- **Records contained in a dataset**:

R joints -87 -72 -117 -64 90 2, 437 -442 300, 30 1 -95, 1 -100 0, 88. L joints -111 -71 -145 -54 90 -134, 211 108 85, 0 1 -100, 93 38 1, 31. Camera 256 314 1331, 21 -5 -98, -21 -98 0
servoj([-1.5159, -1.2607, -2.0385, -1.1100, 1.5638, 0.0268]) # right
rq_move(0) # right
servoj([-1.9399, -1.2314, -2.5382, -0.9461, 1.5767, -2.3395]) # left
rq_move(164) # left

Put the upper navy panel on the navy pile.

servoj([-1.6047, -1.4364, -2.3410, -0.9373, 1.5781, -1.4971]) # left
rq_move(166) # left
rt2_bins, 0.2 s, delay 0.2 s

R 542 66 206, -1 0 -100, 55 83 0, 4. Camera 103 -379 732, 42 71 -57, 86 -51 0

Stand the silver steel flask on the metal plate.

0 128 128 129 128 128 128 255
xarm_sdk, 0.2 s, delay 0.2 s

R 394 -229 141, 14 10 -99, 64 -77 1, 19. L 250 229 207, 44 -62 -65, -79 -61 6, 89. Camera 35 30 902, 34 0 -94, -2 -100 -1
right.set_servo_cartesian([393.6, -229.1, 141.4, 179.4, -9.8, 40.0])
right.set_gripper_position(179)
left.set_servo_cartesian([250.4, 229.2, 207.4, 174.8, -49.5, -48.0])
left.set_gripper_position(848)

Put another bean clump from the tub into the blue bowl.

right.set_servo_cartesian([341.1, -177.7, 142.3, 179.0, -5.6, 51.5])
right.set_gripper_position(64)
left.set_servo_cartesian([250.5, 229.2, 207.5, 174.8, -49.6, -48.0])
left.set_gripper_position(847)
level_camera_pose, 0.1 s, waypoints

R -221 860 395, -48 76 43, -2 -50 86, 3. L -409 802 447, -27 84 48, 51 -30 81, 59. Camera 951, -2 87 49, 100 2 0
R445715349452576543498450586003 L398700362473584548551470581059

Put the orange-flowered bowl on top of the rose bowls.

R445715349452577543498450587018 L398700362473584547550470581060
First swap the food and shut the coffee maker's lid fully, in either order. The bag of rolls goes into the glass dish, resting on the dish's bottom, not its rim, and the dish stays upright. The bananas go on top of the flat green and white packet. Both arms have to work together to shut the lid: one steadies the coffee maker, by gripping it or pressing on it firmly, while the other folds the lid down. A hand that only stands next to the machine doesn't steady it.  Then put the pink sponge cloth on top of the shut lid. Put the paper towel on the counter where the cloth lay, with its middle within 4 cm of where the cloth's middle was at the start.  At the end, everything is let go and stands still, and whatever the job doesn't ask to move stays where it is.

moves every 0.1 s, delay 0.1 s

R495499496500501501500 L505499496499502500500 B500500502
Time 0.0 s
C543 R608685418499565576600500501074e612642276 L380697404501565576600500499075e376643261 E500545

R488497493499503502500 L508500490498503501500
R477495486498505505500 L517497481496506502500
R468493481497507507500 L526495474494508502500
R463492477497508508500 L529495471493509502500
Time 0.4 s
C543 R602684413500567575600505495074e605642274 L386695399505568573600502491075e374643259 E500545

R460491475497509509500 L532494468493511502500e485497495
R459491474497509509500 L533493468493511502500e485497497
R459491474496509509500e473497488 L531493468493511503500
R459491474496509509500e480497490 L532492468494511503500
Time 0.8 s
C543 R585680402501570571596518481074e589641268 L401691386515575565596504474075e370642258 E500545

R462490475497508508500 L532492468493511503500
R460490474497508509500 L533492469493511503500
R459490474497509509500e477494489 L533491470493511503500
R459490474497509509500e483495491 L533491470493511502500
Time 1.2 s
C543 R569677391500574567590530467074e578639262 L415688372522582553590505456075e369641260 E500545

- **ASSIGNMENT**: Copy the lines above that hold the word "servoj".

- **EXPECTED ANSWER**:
servoj([-1.5159, -1.2607, -2.0385, -1.1100, 1.5638, 0.0268]) # right
servoj([-1.9399, -1.2314, -2.5382, -0.9461, 1.5767, -2.3395]) # left
servoj([-1.6047, -1.4364, -2.3410, -0.9373, 1.5781, -1.4971]) # left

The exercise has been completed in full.